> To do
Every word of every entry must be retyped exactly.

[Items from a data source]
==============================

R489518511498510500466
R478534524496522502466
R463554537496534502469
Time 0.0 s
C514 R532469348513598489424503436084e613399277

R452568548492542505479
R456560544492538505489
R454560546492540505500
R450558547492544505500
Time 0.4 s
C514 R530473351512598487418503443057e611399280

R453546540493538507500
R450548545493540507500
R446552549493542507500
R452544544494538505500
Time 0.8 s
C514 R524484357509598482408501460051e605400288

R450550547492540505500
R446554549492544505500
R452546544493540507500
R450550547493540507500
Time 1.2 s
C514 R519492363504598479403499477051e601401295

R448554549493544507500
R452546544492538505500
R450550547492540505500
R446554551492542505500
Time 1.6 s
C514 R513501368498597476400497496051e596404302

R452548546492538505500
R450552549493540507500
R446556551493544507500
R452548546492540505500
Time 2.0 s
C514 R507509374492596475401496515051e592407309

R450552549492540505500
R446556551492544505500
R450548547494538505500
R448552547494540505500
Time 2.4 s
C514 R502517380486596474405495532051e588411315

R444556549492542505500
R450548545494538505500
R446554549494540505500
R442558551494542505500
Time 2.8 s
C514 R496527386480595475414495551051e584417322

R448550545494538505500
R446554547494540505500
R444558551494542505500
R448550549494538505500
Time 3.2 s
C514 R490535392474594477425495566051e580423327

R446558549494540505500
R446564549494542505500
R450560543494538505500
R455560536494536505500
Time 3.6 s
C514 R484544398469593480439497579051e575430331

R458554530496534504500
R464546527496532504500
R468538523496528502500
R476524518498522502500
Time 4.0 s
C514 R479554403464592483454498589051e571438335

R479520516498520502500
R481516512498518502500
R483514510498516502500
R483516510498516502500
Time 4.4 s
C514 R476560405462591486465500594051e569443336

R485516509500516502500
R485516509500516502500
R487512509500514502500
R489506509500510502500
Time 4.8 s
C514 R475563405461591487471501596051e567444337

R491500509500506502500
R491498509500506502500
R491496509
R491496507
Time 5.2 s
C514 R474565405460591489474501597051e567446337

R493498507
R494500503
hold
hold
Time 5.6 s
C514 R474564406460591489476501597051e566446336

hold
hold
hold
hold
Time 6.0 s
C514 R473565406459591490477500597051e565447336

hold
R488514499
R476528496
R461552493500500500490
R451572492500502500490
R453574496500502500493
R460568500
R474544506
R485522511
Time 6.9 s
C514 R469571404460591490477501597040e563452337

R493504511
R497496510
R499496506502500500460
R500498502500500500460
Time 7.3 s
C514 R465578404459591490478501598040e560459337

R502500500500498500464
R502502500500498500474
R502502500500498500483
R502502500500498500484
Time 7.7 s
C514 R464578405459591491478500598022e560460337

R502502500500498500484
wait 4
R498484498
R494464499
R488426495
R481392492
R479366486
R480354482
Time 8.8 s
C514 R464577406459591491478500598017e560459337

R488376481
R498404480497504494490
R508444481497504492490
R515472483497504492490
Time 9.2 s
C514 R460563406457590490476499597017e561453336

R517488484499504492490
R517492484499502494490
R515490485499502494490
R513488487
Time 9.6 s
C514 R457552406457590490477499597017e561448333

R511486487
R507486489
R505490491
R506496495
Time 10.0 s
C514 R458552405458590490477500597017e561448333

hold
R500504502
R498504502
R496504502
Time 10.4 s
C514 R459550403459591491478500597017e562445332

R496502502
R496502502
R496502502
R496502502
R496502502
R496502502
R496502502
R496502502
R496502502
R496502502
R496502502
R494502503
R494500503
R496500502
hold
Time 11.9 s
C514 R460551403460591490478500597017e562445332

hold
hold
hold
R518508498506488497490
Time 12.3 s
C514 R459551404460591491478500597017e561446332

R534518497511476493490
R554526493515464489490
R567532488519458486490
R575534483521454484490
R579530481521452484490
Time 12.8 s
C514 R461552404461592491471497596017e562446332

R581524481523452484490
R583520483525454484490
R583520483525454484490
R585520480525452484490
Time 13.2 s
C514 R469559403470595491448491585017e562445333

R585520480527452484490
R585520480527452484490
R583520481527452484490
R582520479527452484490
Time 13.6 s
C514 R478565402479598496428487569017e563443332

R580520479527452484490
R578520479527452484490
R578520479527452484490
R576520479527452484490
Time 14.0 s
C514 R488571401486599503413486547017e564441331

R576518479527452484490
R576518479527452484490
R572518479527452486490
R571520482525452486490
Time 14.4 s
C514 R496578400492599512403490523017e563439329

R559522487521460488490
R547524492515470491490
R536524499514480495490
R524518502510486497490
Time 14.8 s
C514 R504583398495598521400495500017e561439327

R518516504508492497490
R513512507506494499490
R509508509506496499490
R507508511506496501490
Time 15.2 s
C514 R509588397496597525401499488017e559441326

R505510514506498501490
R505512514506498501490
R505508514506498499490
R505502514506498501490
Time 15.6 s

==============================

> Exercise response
R489518511498510500466
R478534524496522502466
R463554537496534502469
Time 0.0 s
C514 R532469348513598489424503436084e613399277

R452568548492542505479
R456560544492538505489
R454560546492540505500
R450558547492544505500
Time 0.4 s
C514 R530473351512598487418503443057e611399280

R453546540493538507500
R450548545493540507500
R446552549493542507500
R452544544494538505500
Time 0.8 s
C514 R524484357509598482408501460051e605400288

R450550547492540505500
R446554549492544505500
R452546544493540507500
R450550547493540507500
Time 1.2 s
C514 R519492363504598479403499477051e601401295

R448554549493544507500
R452546544492538505500
R450550547492540505500
R446554551492542505500
Time 1.6 s
C514 R513501368498597476400497496051e596404302

R452548546492538505500
R450552549493540507500
R446556551493544507500
R452548546492540505500
Time 2.0 s
C514 R507509374492596475401496515051e592407309

R450552549492540505500
R446556551492544505500
R450548547494538505500
R448552547494540505500
Time 2.4 s
C514 R502517380486596474405495532051e588411315

R444556549492542505500
R450548545494538505500
R446554549494540505500
R442558551494542505500
Time 2.8 s
C514 R496527386480595475414495551051e584417322

R448550545494538505500
R446554547494540505500
R444558551494542505500
R448550549494538505500
Time 3.2 s
C514 R490535392474594477425495566051e580423327

R446558549494540505500
R446564549494542505500
R450560543494538505500
R455560536494536505500
Time 3.6 s
C514 R484544398469593480439497579051e575430331

R458554530496534504500
R464546527496532504500
R468538523496528502500
R476524518498522502500
Time 4.0 s
C514 R479554403464592483454498589051e571438335

R479520516498520502500
R481516512498518502500
R483514510498516502500
R483516510498516502500
Time 4.4 s
C514 R476560405462591486465500594051e569443336

R485516509500516502500
R485516509500516502500
R487512509500514502500
R489506509500510502500
Time 4.8 s
C514 R475563405461591487471501596051e567444337

R491500509500506502500
R491498509500506502500
R491496509
R491496507
Time 5.2 s
C514 R474565405460591489474501597051e567446337

R493498507
R494500503
hold
hold
Time 5.6 s
C514 R474564406460591489476501597051e566446336

hold
hold
hold
hold
Time 6.0 s
C514 R473565406459591490477500597051e565447336

hold
R488514499
R476528496
R461552493500500500490
R451572492500502500490
R453574496500502500493
R460568500
R474544506
R485522511
Time 6.9 s
C514 R469571404460591490477501597040e563452337

R493504511
R497496510
R499496506502500500460
R500498502500500500460
Time 7.3 s
C514 R465578404459591490478501598040e560459337

R502500500500498500464
R502502500500498500474
R502502500500498500483
R502502500500498500484
Time 7.7 s
C514 R464578405459591491478500598022e560460337

R502502500500498500484
wait 4
R498484498
R494464499
R488426495
R481392492
R479366486
R480354482
Time 8.8 s
C514 R464577406459591491478500598017e560459337

R488376481
R498404480497504494490
R508444481497504492490
R515472483497504492490
Time 9.2 s
C514 R460563406457590490476499597017e561453336

R517488484499504492490
R517492484499502494490
R515490485499502494490
R513488487
Time 9.6 s
C514 R457552406457590490477499597017e561448333

R511486487
R507486489
R505490491
R506496495
Time 10.0 s
C514 R458552405458590490477500597017e561448333

hold
R500504502
R498504502
R496504502
Time 10.4 s
C514 R459550403459591491478500597017e562445332

R496502502
R496502502
R496502502
R496502502
R496502502
R496502502
R496502502
R496502502
R496502502
R496502502
R496502502
R494502503
R494500503
R496500502
hold
Time 11.9 s
C514 R460551403460591490478500597017e562445332

hold
hold
hold
R518508498506488497490
Time 12.3 s
C514 R459551404460591491478500597017e561446332

R534518497511476493490
R554526493515464489490
R567532488519458486490
R575534483521454484490
R579530481521452484490
Time 12.8 s
C514 R461552404461592491471497596017e562446332

R581524481523452484490
R583520483525454484490
R583520483525454484490
R585520480525452484490
Time 13.2 s
C514 R469559403470595491448491585017e562445333

R585520480527452484490
R585520480527452484490
R583520481527452484490
R582520479527452484490
Time 13.6 s
C514 R478565402479598496428487569017e563443332

R580520479527452484490
R578520479527452484490
R578520479527452484490
R576520479527452484490
Time 14.0 s
C514 R488571401486599503413486547017e564441331

R576518479527452484490
R576518479527452484490
R572518479527452486490
R571520482525452486490
Time 14.4 s
C514 R496578400492599512403490523017e563439329

R559522487521460488490
R547524492515470491490
R536524499514480495490
R524518502510486497490
Time 14.8 s
C514 R504583398495598521400495500017e561439327

R518516504508492497490
R513512507506494499490
R509508509506496499490
R507508511506496501490
Time 15.2 s
C514 R509588397496597525401499488017e559441326

R505510514506498501490
R505512514506498501490
R505508514506498499490
R505502514506498501490
Time 15.6 s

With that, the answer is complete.